Reply message by Jan Vermeer

Reply message by Jan Vermeer

Painting of the Dutch artist Jan Vermeer of Delft “The reply message”. The size of the picture is 72 x 60 cm, canvas, oil. A woman in a pale green dress with white sleeves, in a white cap and with almost obligatory Vermeer pearl earrings sits at the edge of a table covered with an oriental carpet. Light falls from the high window, located on the left side of the picture.

In the back of the room, between the table and the window, there is a maid. On her modest gray dress with a blue apron, her muffled tan testifies that she spends a lot of time outside the house. She crosses her arms and looks

out the window. The figure of the servant symbolizes a quiet expectation. The hostess is completely absorbed in the letter. A green curtain, black and white floor tiles and a picture in a black frame on the back wall emphasize the elegance of the interior.
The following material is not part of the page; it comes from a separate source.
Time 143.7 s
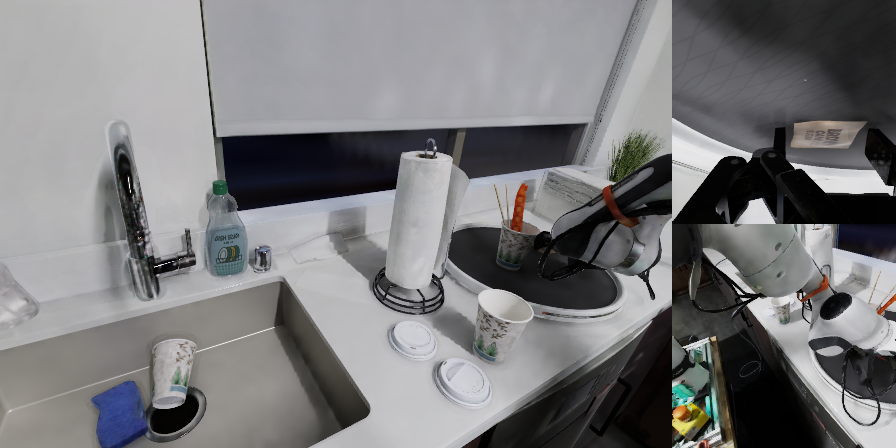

This painting “The Finding of Moses”, according to some researchers, belongs to the brush of Sir Peter Lily. Transparent white fabric covers part of the stained glass window. The lower leaf behind it is closed. The combination of white color spots forms a closed triangle – from the window through the white collar of the maid’s dress – to the white cap and the sleeves of the hostess’s dress – to the white floor tiles – again to the white curtain of the window. As in other works of Vermeer, the composition is rigorously verified. For example, the distance from the bottom edge of the picture to the table is the same as from the top edge of the picture to the bottom edge of the frame “Finding Moses.”

Small details add dynamism to the composition. On the floor at the foot of the chair lies a wax, a bright red seal for letters and a few sheets of paper, which I consider various researchers to be either an open letter, which probably was just received, or a small book. In the 17th century, letters were usually put in small envelopes or wrapped in a separate sheet of paper, fastened with a wax seal. But sometimes, especially if the message was sent with a servant, the letter could simply be folded and tied with tape. The fact that these objects are thrown on the floor, gives haste, with which the mistress of the house began to write.

The chair in the foreground also gives out the recent presence of the third person in the room. Usually in a Dutch house chairs that were not used right now were placed along the walls. A neat maid would most likely put the chair in its place and picked up a letter and a stamp with wax from the floor, if it were not given the order to “urgently wait” for the answer.